Все разбилось, поломалось,

Нам осталась только малость —

Только выстрелить в висок иль во врага!

В фильме штабс-капитан именно это и делал — стрелял во врага (перед этим нечаянно, мимоходом убив своего), а потом, на палубе отплывающего от родины парохода, — себе в рот. С первого же кадра Высоцкий играл (нес в себе) предчувствие конца, соседство со смертью. Он играл обреченность — социальную и человеческую. Это в нем и гипнотизировало. Этот штабс-капитан не жил, а растягивал момент конца. Собственную жизнь он длил только тем, что держал на прицеле другого. И бешеная привязанность к коню, и судорожное поспешное венчание, и страшное лицо, обращенное к плывущей в волнах конской морде, — все родилось из короткой интонации: «Конец! Всему конец!»

Так было и потом. Оттолкнувшись от собственной песни, он мог вывести из нее какую-то роль. Мог сделать песню эмоциональным содержанием или кульминацией спектакля — песня буквально взрывала поэтический строй действия, а вместе с ним и зрительный зал. Спектакль «Дом на набережной» и сегодня прострочен его голосом, как крепчайшим швом, хотя сама эта строчка видна всего три раза. А иногда благодаря театральной роли Высоцкий выходил к целому песенному циклу, множил, варьировал в нем содержание спектакля, чтобы потом уйти от него совсем к созданию совершенно самостоятельных ролей в песнях-монологах и песенных диалогах.

Самое замечательное, повторяю, было то, что на сцене театра, знаменитого смелой условностью решений, он в чем-то главном был вне условности. Можно сказать так: никакая внешняя условность не стесняла этого актера и не подавляла. Он всегда давал ей надежную психологическую опору, внутреннюю человеческую основательность. И никакое размытое правдоподобие ему не грозило. Он придавал правдоподобию четкость формы и силу мощного удара.

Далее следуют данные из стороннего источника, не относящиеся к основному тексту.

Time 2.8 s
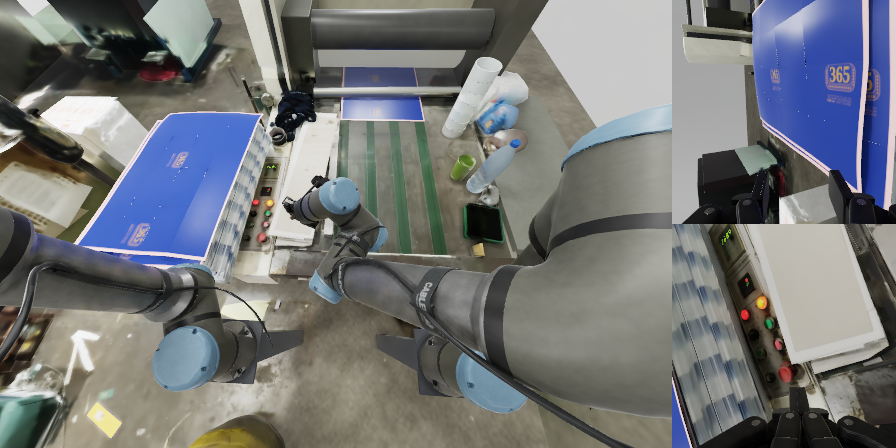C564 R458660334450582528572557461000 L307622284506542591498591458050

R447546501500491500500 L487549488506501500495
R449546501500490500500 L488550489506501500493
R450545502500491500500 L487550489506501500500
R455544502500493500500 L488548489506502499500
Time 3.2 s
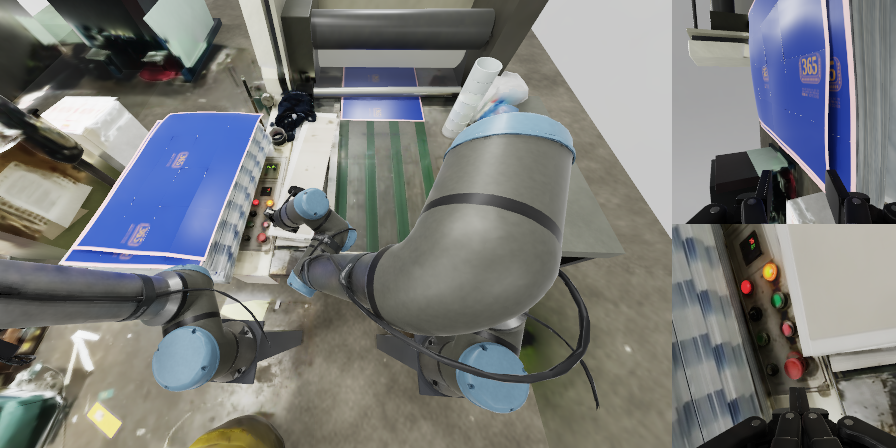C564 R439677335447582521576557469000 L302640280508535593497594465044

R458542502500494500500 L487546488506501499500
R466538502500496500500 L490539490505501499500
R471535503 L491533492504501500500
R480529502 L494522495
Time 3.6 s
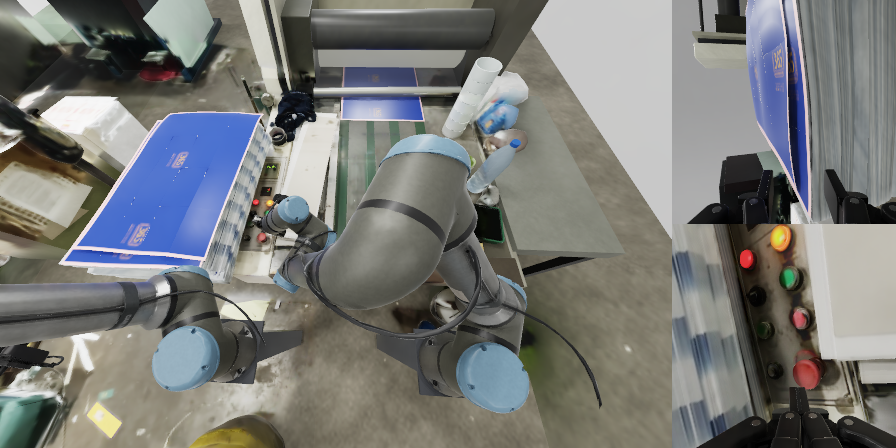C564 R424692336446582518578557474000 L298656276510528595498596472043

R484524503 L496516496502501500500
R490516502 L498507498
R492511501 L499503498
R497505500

В этом смысле в театре он шел как вожак и других за собой вел. Он шел к высокой поэзии. И его поступь на сцене с годами теряла уличную «развалочку», становилась легкой и грациозной.

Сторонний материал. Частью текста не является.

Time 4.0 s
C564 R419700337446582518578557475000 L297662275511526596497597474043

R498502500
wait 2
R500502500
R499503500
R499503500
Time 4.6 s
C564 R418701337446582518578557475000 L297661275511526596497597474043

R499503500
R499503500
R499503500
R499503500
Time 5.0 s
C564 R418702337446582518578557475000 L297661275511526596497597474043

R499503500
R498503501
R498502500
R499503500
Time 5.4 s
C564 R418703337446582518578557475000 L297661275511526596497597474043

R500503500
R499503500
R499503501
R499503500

«Пришел поезд, слава богу. Который час?» Стоя на краю авансцены, Высоцкий произносил это голосом негромким и будничным, не всматривался при этом куда-то вдаль, как всматриваются в мишень. В «Вишневом саде» он играл человека, который убивать никого не хочет, но убьет тех, кого любит. Лопахин долго «не стрелял» — он страдал, маялся, предлагал выход, убеждал других уйти с поля, на котором будет стрельба. А потом на наших глазах входил в состояние убийцы. Его пьяное торжество было страшным. Никакой подлинной радости оно ему не приносило и никакой «новой жизни» не сулило. Он кричал что-то про своего отца-мужика, но сам мужиком уже не был — впустил в себя, как болезнь, какое-то новое знание. Буйствуя во хмелю, знал, чем кончится похмелье, оттого и доводил это буйство до высшей точки безобразия. То, что с таким блеском Высоцкий продемонстрировал в чеховском спектакле, Станиславский когда-то называл перспективой роли. Высоцкий всегда играл эту перспективу. Он умел играть ее в самом кратком сценическом мгновении. Он всегда сразу давал целое. В начале — конец, в конце — память о начале, в середине — начало и конец вместе. Целое.

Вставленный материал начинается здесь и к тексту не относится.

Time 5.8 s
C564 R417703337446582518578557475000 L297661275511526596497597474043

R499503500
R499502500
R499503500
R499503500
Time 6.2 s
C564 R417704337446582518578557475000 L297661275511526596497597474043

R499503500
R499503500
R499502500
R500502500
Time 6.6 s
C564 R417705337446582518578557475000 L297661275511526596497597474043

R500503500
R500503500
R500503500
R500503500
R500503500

Многие удивились — он сыграл Лопахина так, будто это не первый чеховский спектакль на Таганке, а пятый, как когда-то в Московском Художественном. Будто весь предшествующий опыт был именно чеховским.

Опыт действительно был, но самый разнообразный. Тот сугубо национальный характер, который отражен в Лопа-хине, вообще был очень близок Высоцкому. К моменту «Вишневого сада» он в своих песнях уже прошел через многие «торги» и «ярмарки», знал, что такое удаль, деловая, трезвая хватка и чем на Руси глушат тоску. Все это наполнило роль Лопахина так, что ни капли — через край. (Я пишу все это, а перед глазами стоит небольшая мальчишески ладная фигурка в белом костюме, и в- ушах звучит: «Когда я работаю подолгу, без устали, тогда мысли как-то полегче, и кажется, будто мне тоже известно, для чего я существую…»)

Кроме Лопахина, он сыграл всего одну чеховскую роль — в фильме «Плохой хороший человек». Но было ясно: чеховское (нечто собирательное, идеально-чеховское, мужественное и бесслезное, волевое, но деликатно выражаемое) соответствует существу этого актера и человека. Высоцкий мог играть лишь то, что его душевному складу отвечало. И потому, я думаю, он не мог сыграть Тригорина или Андрея Прозорова. Душевная аморфность и благополучие — вне его мира. Но зато Астров, дядя Ваня, Тузенбах, Вершинин, Соленый, Чебутыкин — все эти «безвинно пострадавшие», военные и штатские, его роли. Особое благородство «военной косточки» и сугубо штатская тоска по труду, от труда бессмысленного и та сугубо русская бессонница, которая томит Лопахина, — все это не надо было «играть», потому что он этим жил. Оставалось это лишь выразить.

В РОЛИ ГАМЛЕТА

В репетициях он всегда был примером сосредоточенности. Но работа над Гамлетом требовала еще и смирения, а смирить этого человека было невозможно. Он слушал из зала резкие окрики: «Это вам не эстрада, это Шекспир! Тут ваша кинозвездная походка не пройдет!» — и тогда каменело его лицо. Режиссера раздражал образ жизни «барда», поющего сегодня тут, завтра в другом городе, а ночью — в самолете, для летчиков. (Сейчас все выглядит красивой легендой, но у всякой легенды есть изнанка.) Актер это раздражение понимал, он очень любил своего режиссера и уважал необходимый в театре порядок. Но после удачной репетиции его снова подхватывало вихрем, и он опять улетал куда-нибудь, «где принимают», — в Одессу, в Грозный, в Магадан.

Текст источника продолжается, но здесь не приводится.